The actuarial valuation must contain those actuarial calculations that are necessary to allow the retirement plan administration or participating employing units to prepare the pension-related portions of annual financial reporting that meet generally accepted accounting principles for the public sector.
(a) The actuarial valuation of each pension plan listed in subdivision 8, paragraph (a), other than the legislators retirement plan, the Bloomington Fire Department Relief Association, and the local monthly benefit volunteer firefighter relief associations, must contain an exhibit indicating the additional annual contribution sufficient to amortize on a level percent of payroll basis the unfunded actuarial accrued liability resulting from any of the following changes, over the period specified for that change, except that the pension plan's unfunded actuarial accrued liability as of July 1, 2024, must be amortized over a period that ends June 30, 2048:
(1) experience gain or loss: 15 years;
(2) assumption or method change: 20 years;
(3) benefit change for active members: 15 years;
(4) long-term benefit change for inactive members: 15 years;
(5) short-term benefit change for inactive members: the number of years during which the benefit change will be in effect; and
(6) an annual contribution that is more or less than the actuarially determined contribution: 15 years.
(b) The amortization periods specified in paragraph (a) apply:
(1) unless the standards for actuarial work state otherwise;
(2) except that, for the legislators retirement plan, the additional annual contribution sufficient to amortize the unfunded actuarial accrued liability must be calculated on a level dollar basis with an amortization period of one year; and
(3) except that, for the State Patrol retirement plan, the public employees police and fire retirement plan, and the Teachers Retirement Association, the unfunded actuarial accrued liability resulting from benefit increases enacted in 2025 must be amortized over a period that ends June 30, 2048.
The actuarial valuation must contain an exhibit consisting of an analysis by the actuary explaining the net increase or decrease in the unfunded actuarial accrued liability since the last valuation. The explanation must subdivide the net increase or decrease in the unfunded actuarial accrued liability into at least the following parts:
(1) increases or decreases in the unfunded actuarial accrued liability because of changes in benefits;
(2) increases and decreases in the unfunded actuarial accrued liability because of changes in actuarial assumptions;
(3) increases or decreases in the unfunded actuarial accrued liability attributable to actuarial gains or losses resulting from any experience deviations from the assumptions on which the valuation is based, as follows:
(i) actual investment earnings;
(ii) actual postretirement mortality rates;
(iii) actual salary increase rates; and
(iv) the remainder of the increase or decrease not attributable to any separate source;
(4) increases or decreases in unfunded actuarial accrued liability because of other reasons, including the effect of any amortization contribution paid or additional amortization contribution previously calculated but unpaid; and
(5) increases or decreases in unfunded actuarial accrued liability because of changes in eligibility requirements or groups included in the membership of the fund.

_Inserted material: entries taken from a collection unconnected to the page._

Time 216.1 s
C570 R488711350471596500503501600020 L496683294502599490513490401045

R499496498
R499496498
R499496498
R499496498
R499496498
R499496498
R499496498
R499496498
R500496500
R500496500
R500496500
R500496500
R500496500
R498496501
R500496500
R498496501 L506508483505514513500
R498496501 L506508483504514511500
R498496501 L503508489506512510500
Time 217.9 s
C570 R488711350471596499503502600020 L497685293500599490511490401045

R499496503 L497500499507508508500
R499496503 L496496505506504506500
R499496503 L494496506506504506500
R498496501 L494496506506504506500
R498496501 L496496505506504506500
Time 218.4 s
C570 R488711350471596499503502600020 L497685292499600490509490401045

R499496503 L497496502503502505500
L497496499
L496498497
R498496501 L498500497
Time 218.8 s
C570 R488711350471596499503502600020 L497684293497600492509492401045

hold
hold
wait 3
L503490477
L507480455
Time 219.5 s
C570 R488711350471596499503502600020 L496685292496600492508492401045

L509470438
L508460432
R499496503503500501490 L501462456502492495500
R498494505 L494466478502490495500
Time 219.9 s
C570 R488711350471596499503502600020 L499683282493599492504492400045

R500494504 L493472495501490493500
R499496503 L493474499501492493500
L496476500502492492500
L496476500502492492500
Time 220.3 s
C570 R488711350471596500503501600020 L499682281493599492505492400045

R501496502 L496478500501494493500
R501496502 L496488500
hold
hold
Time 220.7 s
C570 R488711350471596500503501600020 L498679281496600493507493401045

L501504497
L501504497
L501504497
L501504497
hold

(a) The actuarial valuation must contain a tabulation of active membership and annuitants in the fund. If the membership of a fund is under more than one general benefit program, a separate tabulation must be made for each general benefit program.
(b) The tabulations must be prepared by the administration of the pension fund and must contain the following information:
| (1) Active members | Number | |
| As of last valuation date | ||
| New entrants | ||
| Total | ||
| Separations from active service | ||
| Refund of contributions | ||
| Separation with deferred annuity | ||
| Separation with neither refund nor deferred annuity | ||
| Disability | ||
| Death | ||
| Retirement with service annuity | ||
| Total separations | ||
| As of current valuation date | ||
| (2) Annuitants | Number | |
| As of last valuation date | ||
| New entrants | ||
| Total | ||
| Terminations | ||
| Deaths | ||
| Other | ||
| Total Terminations | ||
| As of current valuation date | ||
(c) The tabulation required under paragraph (b), clause (2), must be made separately for each of the following classes of benefit recipients:
(1) service retirement annuitants;
(2) disability benefit recipients;
(3) survivor benefit recipients; and
(4) deferred annuitants.
(a) The actuarial valuation must indicate the administrative expenses of the fund, expressed both in dollars and as a percentage of covered payroll.

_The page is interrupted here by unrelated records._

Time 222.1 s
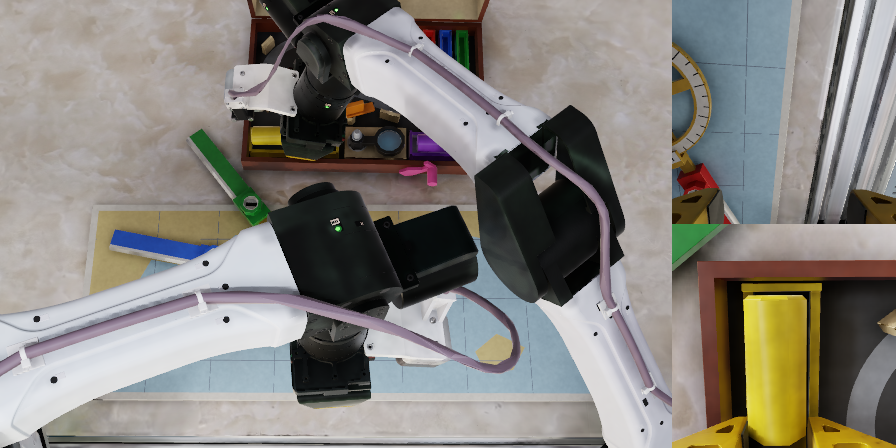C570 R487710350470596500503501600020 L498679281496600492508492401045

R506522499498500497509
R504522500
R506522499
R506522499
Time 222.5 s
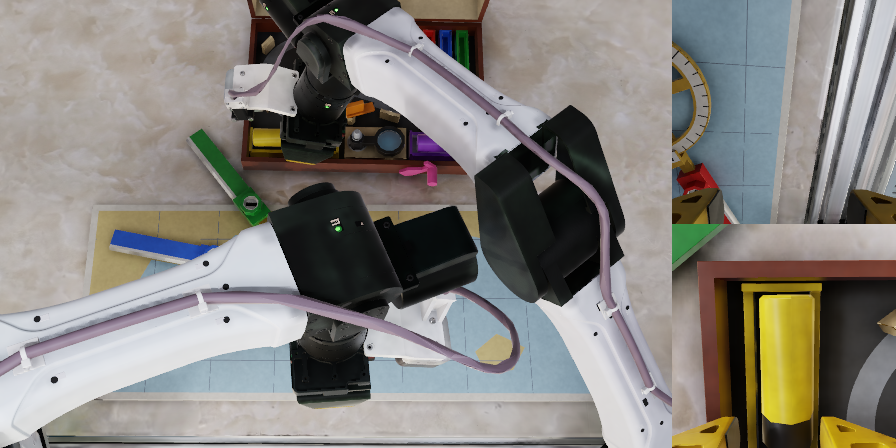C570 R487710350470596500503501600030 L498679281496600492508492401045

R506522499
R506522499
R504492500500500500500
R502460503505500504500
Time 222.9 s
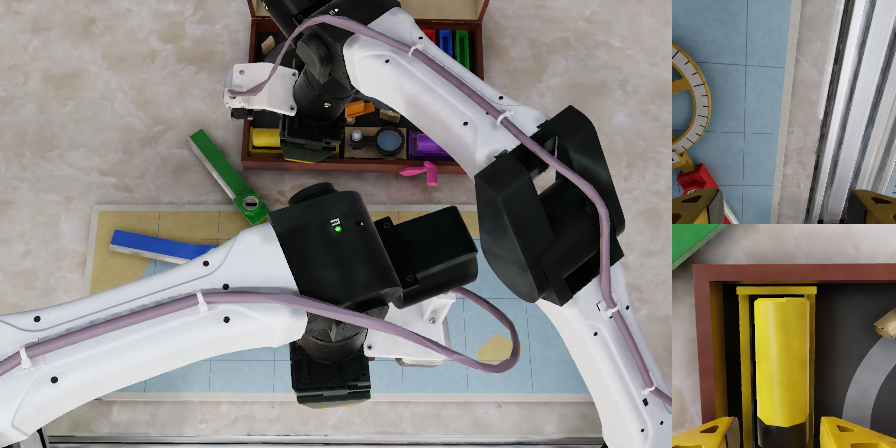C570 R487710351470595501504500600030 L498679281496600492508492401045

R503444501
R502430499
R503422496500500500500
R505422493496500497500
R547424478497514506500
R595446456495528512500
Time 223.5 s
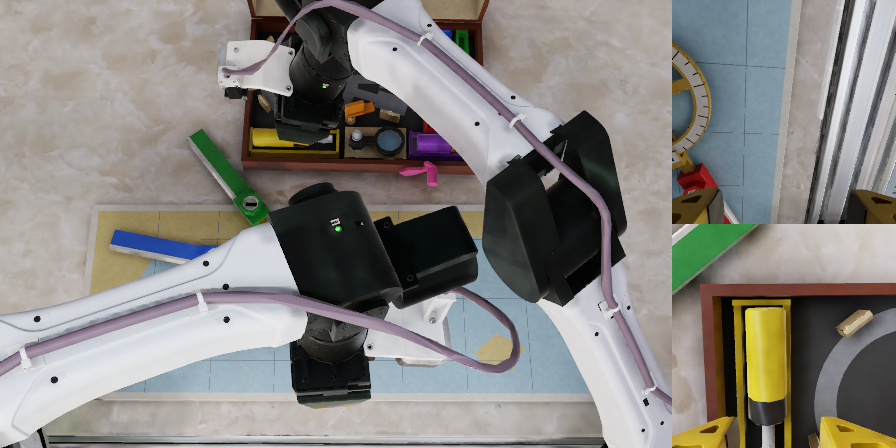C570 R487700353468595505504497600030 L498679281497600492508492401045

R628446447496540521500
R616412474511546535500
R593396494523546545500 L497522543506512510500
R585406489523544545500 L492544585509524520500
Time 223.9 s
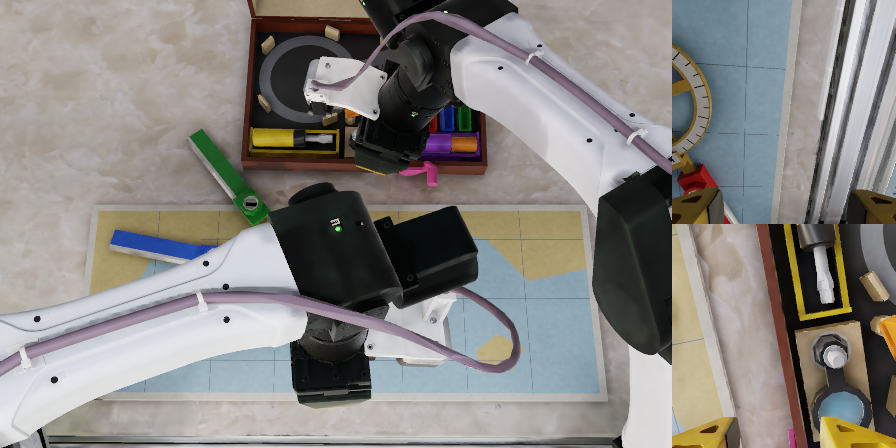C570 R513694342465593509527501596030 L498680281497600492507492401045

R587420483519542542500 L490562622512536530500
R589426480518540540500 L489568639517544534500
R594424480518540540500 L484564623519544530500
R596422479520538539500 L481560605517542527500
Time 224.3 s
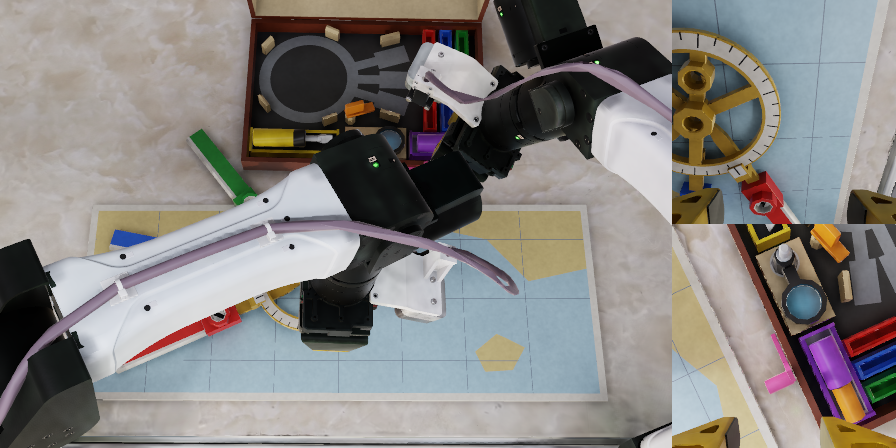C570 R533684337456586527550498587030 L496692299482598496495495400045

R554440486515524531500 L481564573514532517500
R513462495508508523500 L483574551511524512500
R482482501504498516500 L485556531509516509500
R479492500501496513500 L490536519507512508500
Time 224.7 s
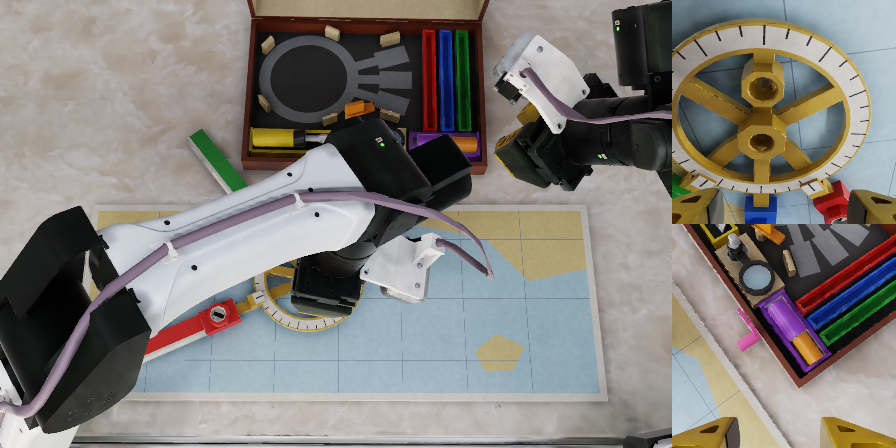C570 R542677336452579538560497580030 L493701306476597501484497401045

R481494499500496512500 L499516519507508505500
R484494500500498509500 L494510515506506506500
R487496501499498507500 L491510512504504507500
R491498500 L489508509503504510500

(b) Administrative expenses are the costs incurred by the retirement plans in the course of operating the plan, excluding investment expenses. Investment expenses include all expenses incurred for the retention of professional external investment managers and professional investment consultants, custodian bank fees, investment transaction costs, and the costs incurred by the retirement plans to manage investment portfolios or assets internally. Investment expenses must be deducted from the investment return used in the actuarial valuation, and must not be included in administrative expenses when calculating the allowance for expenses.
The actuarial valuation must contain a summary of the principal provisions of the benefit plan upon which the valuation is based.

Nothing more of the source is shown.